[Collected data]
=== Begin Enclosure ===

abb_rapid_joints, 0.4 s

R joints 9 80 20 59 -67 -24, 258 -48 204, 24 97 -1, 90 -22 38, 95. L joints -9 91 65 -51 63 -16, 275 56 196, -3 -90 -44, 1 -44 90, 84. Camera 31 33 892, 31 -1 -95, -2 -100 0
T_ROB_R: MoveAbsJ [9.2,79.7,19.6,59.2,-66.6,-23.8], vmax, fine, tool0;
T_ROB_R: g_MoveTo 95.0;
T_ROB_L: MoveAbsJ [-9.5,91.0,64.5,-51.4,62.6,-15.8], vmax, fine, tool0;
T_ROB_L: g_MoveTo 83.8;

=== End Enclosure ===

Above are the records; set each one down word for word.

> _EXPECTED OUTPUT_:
abb_rapid_joints, 0.4 s

R joints 9 80 20 59 -67 -24, 258 -48 204, 24 97 -1, 90 -22 38, 95. L joints -9 91 65 -51 63 -16, 275 56 196, -3 -90 -44, 1 -44 90, 84. Camera 31 33 892, 31 -1 -95, -2 -100 0
T_ROB_R: MoveAbsJ [9.2,79.7,19.6,59.2,-66.6,-23.8], vmax, fine, tool0;
T_ROB_R: g_MoveTo 95.0;
T_ROB_L: MoveAbsJ [-9.5,91.0,64.5,-51.4,62.6,-15.8], vmax, fine, tool0;
T_ROB_L: g_MoveTo 83.8;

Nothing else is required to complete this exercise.